More than that: addiction CAUSES cancer, man. And the drugs that are killing us are legal. Let’s get that straight. Let’s get past the idea that these illnesses are separate. I watched my mother die of lung cancer, caused by her addiction to the legal drug she bought at the grocery store every week. She lost her hair, she lost her balance, she lost her mind to 30 years of nicotine abuse. She lost her life. We lost our mother; my son lost his grandmother. …

Then seven years later I watched my dad die of massive GI cancer caused by a lifetime of drinking.

BAM: dead within a month of hospitalization.

I press replay on Drew Pinsky’s clip and sit through another ad: this one for Ketel One.

“This is real vodka,” they say.

All this stuff is out there, just waiting to be picked up. And the solution, imo, is not about making drugs illegal. It’s about teaching people about addiction.

  • http://www.soberjulie.com SoberJulie

    This post is so important, those of us who are perscribed these medications are too often unaware of the real dangers. After the car accident I was written scripts which could easily have ended my life. This was with the Doctors knowing I’m an alcoholic. Thank God I had the knowledge, I had watched my Mum become addicted when I was young.

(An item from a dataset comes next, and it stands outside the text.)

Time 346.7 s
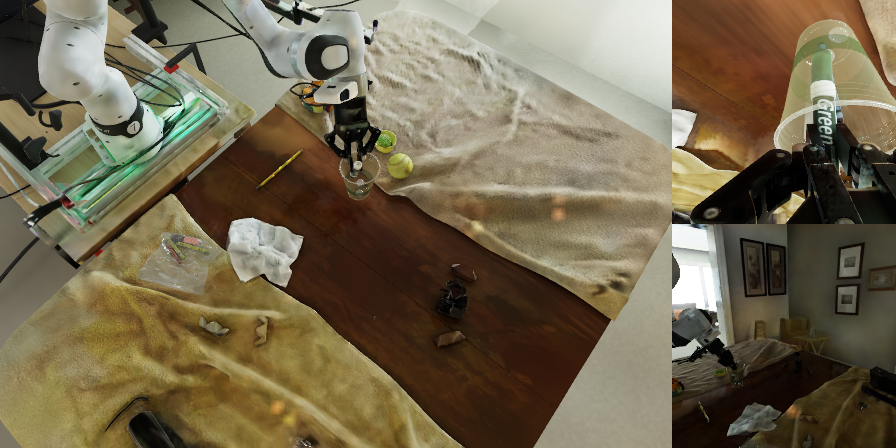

I have seen her health suffer because of it and refuse to become a regular user.
    Great post

  • http://fine-anon.blogspot.com Syd

    I think that there is so much abuse of prescription drugs. I see it and hear about it at every meeting. Very deadly and scary stuff.

  • E.

    Yup. You just described what happened to me pretty precisely.

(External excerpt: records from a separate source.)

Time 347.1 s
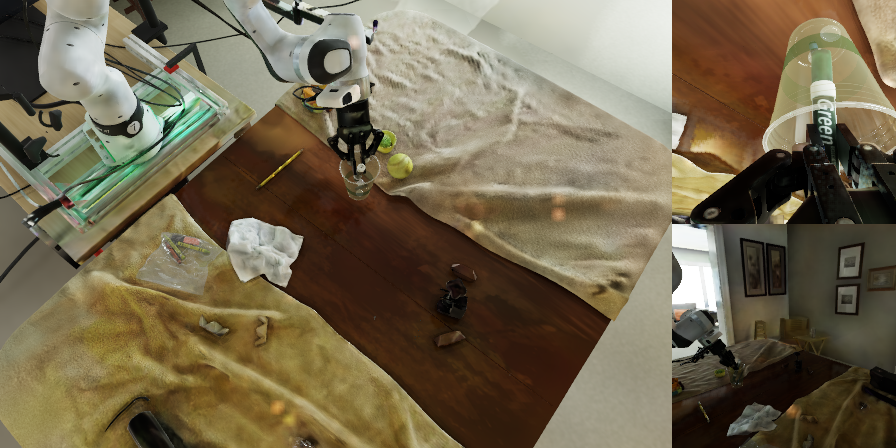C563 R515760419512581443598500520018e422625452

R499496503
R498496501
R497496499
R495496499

    I took Norco for orthopedic injuries.

    When I decided to stop – my tolerance and need were palpably increasing every day – I was shocked by the power of the thing. It took months to get clean.

    All that I knew, then, was that when my script ran out for any reason, my joints froze and my muscles hurt and I had no idea that the acute exacerbation was being caused by the painkillers. That if I just waited a week, the pain would idle down.

    I became afraid not so much of the pain, which sucked, but running out of the drug. This is addiction, I know.

    But I’ll be goddamned if I’ll die strung out on opiates. I quit alcohol, cocaine and benzos in 1983.

    You described my experience exactly. I can, and do, tolerate more pain now without difficulty. I’m clear emotionally, on the other side so to speak, so I’m not dragged down by the physical.

    And yeah. It’s true. The Norco made everything worse. Everything.

    I won’t take opiates again. It was too hard for me to live this long as it is…

    Love your website.

  • adrm2005

    I am a family physician from the UK who suffered spinal cord
    damage after a failed lumbar fusion, which required revision surgery. I suffer
    now from neuropathic pain and am being treated by a specialist pain consultant.
    I have been on opiates for 9 years along with other pain modifying medicines.

    I am appalled when I read various US forums or comment streams from patients
    who have chronic pain after neurological damage, who are refused effective
    therapy from their primary care physicians who are in fear of having their
    licences revoked after DEA intervention.

    There are roughly 13% of the UK population who have chronic pain, increasing as
    the population ages.

    Would it be right to say that there the 6.2 million USA citizens who are said
    to have an addiction to “prescription drugs” include a large
    proportion who actually are chronic pain patients trying to find appropriate
    treatment.

    I would also caution those who regard patients who require opiate as addicts to
    hope that they don’t end up with pain that is beyond psychological control.

    I will also say that my dose of opiate has remained constant since I needed
    them.

    The US medical establishment needs to address the shortfall in treating
    patients with chronic pain and get the DEA back in their box.